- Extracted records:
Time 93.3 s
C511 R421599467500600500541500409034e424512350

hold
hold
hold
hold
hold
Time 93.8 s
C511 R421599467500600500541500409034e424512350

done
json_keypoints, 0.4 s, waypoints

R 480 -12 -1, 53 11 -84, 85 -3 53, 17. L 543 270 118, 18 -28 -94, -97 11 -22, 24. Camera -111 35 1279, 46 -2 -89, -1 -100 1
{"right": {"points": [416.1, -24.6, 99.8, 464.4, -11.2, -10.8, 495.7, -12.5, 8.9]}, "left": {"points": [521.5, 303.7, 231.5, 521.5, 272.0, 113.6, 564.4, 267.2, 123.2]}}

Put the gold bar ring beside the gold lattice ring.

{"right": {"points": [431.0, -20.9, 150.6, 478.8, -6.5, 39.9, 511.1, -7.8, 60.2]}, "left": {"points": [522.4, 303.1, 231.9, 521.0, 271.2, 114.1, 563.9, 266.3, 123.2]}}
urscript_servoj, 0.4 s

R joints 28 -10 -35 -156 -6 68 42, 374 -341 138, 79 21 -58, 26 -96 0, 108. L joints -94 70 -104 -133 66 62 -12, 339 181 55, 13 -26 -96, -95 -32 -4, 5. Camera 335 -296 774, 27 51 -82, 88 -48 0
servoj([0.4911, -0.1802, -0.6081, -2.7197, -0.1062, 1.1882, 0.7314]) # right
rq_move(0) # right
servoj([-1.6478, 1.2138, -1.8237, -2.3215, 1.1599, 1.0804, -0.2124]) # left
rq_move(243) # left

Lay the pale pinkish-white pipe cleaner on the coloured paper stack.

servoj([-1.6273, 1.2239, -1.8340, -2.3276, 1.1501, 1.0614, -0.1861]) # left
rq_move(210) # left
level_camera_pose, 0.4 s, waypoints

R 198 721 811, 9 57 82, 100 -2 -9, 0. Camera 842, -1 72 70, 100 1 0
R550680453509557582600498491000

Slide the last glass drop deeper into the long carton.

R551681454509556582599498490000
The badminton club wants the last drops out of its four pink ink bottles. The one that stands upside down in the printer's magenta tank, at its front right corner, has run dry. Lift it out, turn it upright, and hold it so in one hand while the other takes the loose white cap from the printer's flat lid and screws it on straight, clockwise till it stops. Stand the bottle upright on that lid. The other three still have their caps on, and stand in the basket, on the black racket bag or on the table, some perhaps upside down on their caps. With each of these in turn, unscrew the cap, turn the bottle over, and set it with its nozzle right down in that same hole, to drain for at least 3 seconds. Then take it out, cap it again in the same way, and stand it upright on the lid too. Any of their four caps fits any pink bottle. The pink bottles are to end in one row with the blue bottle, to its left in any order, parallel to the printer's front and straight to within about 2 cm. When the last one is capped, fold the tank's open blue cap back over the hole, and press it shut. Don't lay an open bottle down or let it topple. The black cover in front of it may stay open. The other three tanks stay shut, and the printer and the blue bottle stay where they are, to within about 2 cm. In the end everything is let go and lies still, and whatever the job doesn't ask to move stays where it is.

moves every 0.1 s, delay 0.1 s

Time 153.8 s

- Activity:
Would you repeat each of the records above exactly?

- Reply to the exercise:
Time 93.3 s
C511 R421599467500600500541500409034e424512350

hold
hold
hold
hold
hold
Time 93.8 s
C511 R421599467500600500541500409034e424512350

done
json_keypoints, 0.4 s, waypoints

R 480 -12 -1, 53 11 -84, 85 -3 53, 17. L 543 270 118, 18 -28 -94, -97 11 -22, 24. Camera -111 35 1279, 46 -2 -89, -1 -100 1
{"right": {"points": [416.1, -24.6, 99.8, 464.4, -11.2, -10.8, 495.7, -12.5, 8.9]}, "left": {"points": [521.5, 303.7, 231.5, 521.5, 272.0, 113.6, 564.4, 267.2, 123.2]}}

Put the gold bar ring beside the gold lattice ring.

{"right": {"points": [431.0, -20.9, 150.6, 478.8, -6.5, 39.9, 511.1, -7.8, 60.2]}, "left": {"points": [522.4, 303.1, 231.9, 521.0, 271.2, 114.1, 563.9, 266.3, 123.2]}}
urscript_servoj, 0.4 s

R joints 28 -10 -35 -156 -6 68 42, 374 -341 138, 79 21 -58, 26 -96 0, 108. L joints -94 70 -104 -133 66 62 -12, 339 181 55, 13 -26 -96, -95 -32 -4, 5. Camera 335 -296 774, 27 51 -82, 88 -48 0
servoj([0.4911, -0.1802, -0.6081, -2.7197, -0.1062, 1.1882, 0.7314]) # right
rq_move(0) # right
servoj([-1.6478, 1.2138, -1.8237, -2.3215, 1.1599, 1.0804, -0.2124]) # left
rq_move(243) # left

Lay the pale pinkish-white pipe cleaner on the coloured paper stack.

servoj([-1.6273, 1.2239, -1.8340, -2.3276, 1.1501, 1.0614, -0.1861]) # left
rq_move(210) # left
level_camera_pose, 0.4 s, waypoints

R 198 721 811, 9 57 82, 100 -2 -9, 0. Camera 842, -1 72 70, 100 1 0
R550680453509557582600498491000

Slide the last glass drop deeper into the long carton.

R551681454509556582599498490000
The badminton club wants the last drops out of its four pink ink bottles. The one that stands upside down in the printer's magenta tank, at its front right corner, has run dry. Lift it out, turn it upright, and hold it so in one hand while the other takes the loose white cap from the printer's flat lid and screws it on straight, clockwise till it stops. Stand the bottle upright on that lid. The other three still have their caps on, and stand in the basket, on the black racket bag or on the table, some perhaps upside down on their caps. With each of these in turn, unscrew the cap, turn the bottle over, and set it with its nozzle right down in that same hole, to drain for at least 3 seconds. Then take it out, cap it again in the same way, and stand it upright on the lid too. Any of their four caps fits any pink bottle. The pink bottles are to end in one row with the blue bottle, to its left in any order, parallel to the printer's front and straight to within about 2 cm. When the last one is capped, fold the tank's open blue cap back over the hole, and press it shut. Don't lay an open bottle down or let it topple. The black cover in front of it may stay open. The other three tanks stay shut, and the printer and the blue bottle stay where they are, to within about 2 cm. In the end everything is let go and lies still, and whatever the job doesn't ask to move stays where it is.

moves every 0.1 s, delay 0.1 s

Time 153.8 s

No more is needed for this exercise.